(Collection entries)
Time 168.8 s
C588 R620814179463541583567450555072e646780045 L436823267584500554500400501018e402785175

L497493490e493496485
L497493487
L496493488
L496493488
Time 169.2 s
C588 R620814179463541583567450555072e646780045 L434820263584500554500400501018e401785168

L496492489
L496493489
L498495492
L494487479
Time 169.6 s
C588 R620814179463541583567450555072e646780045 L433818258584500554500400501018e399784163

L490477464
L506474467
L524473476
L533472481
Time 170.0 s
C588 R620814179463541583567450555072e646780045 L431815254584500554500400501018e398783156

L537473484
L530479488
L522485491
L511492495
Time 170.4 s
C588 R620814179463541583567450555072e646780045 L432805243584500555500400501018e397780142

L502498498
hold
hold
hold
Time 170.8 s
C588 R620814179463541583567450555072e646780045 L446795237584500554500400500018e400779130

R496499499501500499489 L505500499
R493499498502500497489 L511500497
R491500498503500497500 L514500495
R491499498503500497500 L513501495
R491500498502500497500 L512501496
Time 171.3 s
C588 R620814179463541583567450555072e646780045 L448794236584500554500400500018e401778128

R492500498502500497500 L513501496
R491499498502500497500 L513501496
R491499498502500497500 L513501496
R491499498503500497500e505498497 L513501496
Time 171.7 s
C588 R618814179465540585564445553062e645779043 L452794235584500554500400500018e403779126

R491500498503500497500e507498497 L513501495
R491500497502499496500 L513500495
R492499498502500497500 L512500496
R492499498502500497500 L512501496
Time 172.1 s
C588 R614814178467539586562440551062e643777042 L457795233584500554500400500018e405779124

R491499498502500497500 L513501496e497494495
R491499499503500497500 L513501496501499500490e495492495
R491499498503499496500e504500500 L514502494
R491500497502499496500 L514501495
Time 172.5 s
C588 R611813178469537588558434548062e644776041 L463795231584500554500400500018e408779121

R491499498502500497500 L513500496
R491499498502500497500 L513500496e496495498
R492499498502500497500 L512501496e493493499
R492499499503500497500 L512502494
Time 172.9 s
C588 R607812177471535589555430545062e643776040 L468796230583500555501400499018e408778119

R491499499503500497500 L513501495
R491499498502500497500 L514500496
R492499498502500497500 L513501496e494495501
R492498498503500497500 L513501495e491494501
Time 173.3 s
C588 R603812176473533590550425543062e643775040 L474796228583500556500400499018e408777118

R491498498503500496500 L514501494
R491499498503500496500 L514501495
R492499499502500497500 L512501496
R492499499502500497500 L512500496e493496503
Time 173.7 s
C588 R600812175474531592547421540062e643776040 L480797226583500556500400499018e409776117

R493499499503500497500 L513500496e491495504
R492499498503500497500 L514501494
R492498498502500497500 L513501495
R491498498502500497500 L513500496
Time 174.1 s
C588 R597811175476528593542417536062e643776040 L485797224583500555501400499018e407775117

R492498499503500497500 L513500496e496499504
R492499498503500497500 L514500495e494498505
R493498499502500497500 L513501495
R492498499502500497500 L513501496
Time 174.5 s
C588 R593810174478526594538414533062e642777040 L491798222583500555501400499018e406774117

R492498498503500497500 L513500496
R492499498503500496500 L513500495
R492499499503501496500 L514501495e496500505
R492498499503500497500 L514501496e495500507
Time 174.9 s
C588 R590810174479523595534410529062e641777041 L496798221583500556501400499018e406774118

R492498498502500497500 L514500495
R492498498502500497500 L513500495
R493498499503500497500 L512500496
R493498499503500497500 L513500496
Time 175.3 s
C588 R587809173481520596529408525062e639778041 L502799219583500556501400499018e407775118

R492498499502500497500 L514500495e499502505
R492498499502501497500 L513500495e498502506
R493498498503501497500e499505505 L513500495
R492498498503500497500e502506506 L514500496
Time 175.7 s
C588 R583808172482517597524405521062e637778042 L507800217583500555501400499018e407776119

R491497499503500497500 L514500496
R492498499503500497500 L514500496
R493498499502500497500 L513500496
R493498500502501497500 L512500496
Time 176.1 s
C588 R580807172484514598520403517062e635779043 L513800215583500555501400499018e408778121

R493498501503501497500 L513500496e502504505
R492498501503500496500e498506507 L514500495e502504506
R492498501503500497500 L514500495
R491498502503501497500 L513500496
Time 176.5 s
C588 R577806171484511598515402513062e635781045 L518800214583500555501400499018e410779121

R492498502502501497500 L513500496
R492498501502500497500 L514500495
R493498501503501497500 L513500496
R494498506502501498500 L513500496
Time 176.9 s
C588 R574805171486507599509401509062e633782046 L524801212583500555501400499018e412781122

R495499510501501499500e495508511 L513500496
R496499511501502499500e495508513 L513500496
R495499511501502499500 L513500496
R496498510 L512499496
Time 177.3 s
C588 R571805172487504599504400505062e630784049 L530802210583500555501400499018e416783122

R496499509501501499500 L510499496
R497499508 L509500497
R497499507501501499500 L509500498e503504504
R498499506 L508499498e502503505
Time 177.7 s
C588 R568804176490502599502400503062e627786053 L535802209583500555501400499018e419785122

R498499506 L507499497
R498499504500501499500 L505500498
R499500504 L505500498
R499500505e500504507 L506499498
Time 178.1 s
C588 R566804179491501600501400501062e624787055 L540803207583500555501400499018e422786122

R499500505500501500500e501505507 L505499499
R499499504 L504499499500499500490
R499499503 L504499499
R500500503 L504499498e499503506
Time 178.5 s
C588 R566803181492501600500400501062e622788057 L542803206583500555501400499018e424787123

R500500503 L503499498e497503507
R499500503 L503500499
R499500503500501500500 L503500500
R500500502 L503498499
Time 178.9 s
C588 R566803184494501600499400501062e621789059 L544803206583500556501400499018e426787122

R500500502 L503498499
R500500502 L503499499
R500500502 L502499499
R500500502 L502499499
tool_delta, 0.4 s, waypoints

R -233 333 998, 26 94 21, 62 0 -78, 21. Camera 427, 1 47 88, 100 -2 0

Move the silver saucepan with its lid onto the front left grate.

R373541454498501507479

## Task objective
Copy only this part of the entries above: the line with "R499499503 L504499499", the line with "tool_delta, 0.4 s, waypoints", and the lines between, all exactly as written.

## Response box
R499499503 L504499499
R500500503 L504499498e499503506
Time 178.5 s
C588 R566803181492501600500400501062e622788057 L542803206583500555501400499018e424787123

R500500503 L503499498e497503507
R499500503 L503500499
R499500503500501500500 L503500500
R500500502 L503498499
Time 178.9 s
C588 R566803184494501600499400501062e621789059 L544803206583500556501400499018e426787122

R500500502 L503498499
R500500502 L503499499
R500500502 L502499499
R500500502 L502499499
tool_delta, 0.4 s, waypoints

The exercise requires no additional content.